Array containing feature values used for model_selection. Number of objects on first axis, features on second axis.

Y_train: numpy array, mandatory

Array containing the binary labels for each object in X_train.

transform(inputarray)[source]

Transform the inputarray to select only the features based on the result from the fit function.

Parameters

inputarray: numpy array, mandatory

Array containing the items to use selection on. The type of item in this list does not matter, e.g. floats, strings etc.

VarianceThreshold Module

class WORC.featureprocessing.VarianceThreshold.VarianceThresholdMean(threshold)[source]

Bases: BaseEstimator, SelectorMixin

Select features based on variance among objects. Similar to VarianceThreshold from sklearn, but does take the mean of the feature into account.

__abstractmethods__ = frozenset({})
__init__(threshold)[source]
__module__ = 'WORC.featureprocessing.VarianceThreshold'
fit(image_features)[source]
transform(inputarray)[source]

Transform the inputarray to select only the features based on the result from the fit function. Parameters ———- inputarray: numpy array, mandatory

Array containing the items to use selection on. The type of item in this list does not matter, e.g. floats, strings etc.

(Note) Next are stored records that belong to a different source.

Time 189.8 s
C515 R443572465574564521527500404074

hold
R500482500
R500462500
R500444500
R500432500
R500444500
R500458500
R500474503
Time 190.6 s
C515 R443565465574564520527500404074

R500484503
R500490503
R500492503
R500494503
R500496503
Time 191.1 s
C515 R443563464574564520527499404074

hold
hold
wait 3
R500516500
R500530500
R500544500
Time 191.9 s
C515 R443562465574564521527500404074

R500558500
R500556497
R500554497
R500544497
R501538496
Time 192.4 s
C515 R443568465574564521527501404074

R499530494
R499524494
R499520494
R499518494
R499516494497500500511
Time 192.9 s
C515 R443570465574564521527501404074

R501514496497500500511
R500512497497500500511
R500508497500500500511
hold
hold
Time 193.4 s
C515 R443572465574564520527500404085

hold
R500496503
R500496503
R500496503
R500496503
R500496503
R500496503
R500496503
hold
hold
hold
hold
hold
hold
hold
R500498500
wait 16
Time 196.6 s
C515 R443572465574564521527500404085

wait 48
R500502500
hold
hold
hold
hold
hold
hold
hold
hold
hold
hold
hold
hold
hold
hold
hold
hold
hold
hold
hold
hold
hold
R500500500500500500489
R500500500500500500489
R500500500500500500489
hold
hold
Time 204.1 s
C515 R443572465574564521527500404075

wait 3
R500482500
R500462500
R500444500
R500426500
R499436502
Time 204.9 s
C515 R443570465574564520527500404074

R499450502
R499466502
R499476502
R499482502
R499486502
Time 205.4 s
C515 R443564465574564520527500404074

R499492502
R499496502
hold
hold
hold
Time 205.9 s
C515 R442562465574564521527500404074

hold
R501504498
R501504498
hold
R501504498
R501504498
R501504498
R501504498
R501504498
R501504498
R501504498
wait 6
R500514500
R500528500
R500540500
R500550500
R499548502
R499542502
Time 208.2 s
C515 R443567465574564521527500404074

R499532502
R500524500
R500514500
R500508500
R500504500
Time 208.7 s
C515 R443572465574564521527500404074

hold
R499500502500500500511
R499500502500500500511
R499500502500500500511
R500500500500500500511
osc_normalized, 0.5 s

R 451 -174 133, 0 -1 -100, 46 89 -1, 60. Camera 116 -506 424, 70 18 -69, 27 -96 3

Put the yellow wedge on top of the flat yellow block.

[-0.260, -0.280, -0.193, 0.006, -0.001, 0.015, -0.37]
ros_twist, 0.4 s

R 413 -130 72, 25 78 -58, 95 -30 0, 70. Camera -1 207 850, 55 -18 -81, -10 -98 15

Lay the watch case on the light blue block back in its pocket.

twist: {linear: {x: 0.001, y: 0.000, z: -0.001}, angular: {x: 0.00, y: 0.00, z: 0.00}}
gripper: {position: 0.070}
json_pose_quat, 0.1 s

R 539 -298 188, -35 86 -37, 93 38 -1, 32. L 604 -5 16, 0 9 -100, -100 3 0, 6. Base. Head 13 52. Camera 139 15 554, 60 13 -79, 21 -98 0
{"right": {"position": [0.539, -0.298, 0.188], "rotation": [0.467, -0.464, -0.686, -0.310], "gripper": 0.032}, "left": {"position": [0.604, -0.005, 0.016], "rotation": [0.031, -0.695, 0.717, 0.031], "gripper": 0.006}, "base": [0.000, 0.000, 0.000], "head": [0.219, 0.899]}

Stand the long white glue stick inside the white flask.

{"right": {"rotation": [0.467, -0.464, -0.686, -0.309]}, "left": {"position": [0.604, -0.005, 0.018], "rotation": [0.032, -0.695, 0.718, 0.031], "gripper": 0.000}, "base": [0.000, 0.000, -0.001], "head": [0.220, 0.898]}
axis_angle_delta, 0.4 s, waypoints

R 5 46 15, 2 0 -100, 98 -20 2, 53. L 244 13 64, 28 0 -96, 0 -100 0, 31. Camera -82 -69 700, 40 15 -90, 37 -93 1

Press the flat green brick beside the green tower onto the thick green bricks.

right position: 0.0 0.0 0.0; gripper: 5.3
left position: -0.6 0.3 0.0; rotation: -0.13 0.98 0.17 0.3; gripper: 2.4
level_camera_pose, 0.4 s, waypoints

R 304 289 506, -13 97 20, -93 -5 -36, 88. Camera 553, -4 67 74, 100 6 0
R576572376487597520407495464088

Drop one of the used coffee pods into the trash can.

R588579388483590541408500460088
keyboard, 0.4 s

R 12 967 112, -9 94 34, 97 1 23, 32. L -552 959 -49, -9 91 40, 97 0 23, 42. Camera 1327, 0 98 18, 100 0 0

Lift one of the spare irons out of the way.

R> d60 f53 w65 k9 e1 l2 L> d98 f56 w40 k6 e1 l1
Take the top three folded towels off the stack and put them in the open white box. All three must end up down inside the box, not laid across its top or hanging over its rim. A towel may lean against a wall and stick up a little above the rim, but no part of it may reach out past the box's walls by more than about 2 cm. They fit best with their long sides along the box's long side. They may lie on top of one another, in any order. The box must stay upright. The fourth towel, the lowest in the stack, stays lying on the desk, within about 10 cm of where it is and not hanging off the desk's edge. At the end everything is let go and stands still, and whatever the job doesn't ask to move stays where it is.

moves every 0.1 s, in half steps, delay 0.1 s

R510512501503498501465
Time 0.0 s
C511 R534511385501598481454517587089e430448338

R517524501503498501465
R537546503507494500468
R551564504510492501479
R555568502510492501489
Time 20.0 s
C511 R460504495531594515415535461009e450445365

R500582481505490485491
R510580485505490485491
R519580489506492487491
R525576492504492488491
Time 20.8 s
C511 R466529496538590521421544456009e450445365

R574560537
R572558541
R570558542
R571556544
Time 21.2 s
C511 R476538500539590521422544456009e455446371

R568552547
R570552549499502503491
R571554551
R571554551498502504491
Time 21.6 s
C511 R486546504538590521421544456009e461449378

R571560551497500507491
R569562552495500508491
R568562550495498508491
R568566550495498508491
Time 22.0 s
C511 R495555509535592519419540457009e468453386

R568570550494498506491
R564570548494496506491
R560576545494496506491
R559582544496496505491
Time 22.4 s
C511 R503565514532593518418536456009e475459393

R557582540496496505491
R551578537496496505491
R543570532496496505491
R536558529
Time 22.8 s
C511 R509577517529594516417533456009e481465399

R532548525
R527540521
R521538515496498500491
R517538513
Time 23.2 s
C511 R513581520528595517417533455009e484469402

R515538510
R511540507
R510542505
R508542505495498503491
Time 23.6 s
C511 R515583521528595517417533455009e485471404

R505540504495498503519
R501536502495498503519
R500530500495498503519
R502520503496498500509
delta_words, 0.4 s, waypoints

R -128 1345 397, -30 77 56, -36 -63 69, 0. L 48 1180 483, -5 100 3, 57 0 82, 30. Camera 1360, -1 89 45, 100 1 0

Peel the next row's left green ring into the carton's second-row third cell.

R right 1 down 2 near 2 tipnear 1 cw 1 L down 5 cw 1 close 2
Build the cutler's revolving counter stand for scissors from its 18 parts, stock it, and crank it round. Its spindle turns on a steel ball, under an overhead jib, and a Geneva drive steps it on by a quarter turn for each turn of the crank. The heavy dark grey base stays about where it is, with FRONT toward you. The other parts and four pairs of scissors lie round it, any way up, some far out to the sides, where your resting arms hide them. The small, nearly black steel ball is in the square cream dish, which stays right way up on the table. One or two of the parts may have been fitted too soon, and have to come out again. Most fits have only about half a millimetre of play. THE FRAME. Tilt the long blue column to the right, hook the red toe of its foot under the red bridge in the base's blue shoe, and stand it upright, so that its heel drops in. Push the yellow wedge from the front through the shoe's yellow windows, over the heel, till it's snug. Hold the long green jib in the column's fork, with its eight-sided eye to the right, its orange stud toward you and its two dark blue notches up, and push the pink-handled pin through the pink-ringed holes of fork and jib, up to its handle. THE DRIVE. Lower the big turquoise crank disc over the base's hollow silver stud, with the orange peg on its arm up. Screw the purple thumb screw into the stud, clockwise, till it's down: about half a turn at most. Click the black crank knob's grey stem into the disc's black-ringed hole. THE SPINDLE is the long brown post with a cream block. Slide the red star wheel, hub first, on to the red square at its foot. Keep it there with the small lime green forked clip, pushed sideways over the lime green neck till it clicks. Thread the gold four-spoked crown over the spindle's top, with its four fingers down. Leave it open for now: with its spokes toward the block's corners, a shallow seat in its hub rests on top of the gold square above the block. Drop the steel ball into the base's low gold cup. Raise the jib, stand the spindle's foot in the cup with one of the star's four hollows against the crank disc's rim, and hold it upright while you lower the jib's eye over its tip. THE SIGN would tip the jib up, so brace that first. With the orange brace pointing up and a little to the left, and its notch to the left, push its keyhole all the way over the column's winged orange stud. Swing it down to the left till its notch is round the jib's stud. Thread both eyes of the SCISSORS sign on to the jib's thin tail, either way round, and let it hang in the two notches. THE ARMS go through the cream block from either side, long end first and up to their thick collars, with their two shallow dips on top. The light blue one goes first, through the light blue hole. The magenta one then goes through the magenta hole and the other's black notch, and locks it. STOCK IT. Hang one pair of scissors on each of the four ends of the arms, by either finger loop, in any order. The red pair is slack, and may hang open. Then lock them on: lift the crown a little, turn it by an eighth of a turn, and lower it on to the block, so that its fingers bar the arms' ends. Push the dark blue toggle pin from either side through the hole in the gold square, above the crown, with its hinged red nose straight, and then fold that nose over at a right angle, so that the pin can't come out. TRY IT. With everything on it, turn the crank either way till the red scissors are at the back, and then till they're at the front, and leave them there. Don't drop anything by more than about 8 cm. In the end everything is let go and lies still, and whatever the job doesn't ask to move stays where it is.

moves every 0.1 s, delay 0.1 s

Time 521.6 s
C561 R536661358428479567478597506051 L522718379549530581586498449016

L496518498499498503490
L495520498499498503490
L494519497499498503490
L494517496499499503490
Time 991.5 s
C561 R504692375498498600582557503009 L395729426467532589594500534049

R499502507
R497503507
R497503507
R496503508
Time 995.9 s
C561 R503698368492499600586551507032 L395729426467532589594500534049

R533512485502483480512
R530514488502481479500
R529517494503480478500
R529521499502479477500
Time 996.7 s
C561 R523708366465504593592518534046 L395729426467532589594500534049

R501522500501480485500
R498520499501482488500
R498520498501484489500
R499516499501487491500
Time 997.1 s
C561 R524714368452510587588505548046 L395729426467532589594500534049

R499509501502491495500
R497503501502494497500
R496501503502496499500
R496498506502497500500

WORC.featureprocessing.VarianceThreshold.selfeat_variance(image_features, labels=None, thresh=0.99, method='nomean')[source]

Select features using a variance threshold.

Parameters

image_features: numpy array, mandatory

Array containing the feature values to apply the variance threshold selection on. The rows correspond to the patients, the column to the features.

labels: numpy array, optional

Array containing the labels of the corresponding features. Array should therefore have the same shape as the image_features array.

thresh: float, default 0.99

Threshold to be used as lower boundary for feature variance among patients.

method: string, default nomean.

Method to use for selection. Default: do not use the mean of the features. Other valid option is ‘mean’.

Returns

image_features: numpy array

Transformed features array.

labels: list or None

When labels are given, returns the transformed labels. That object contains a list of all label names kept.

sel: VarianceThreshold object

The fitted variance threshold object.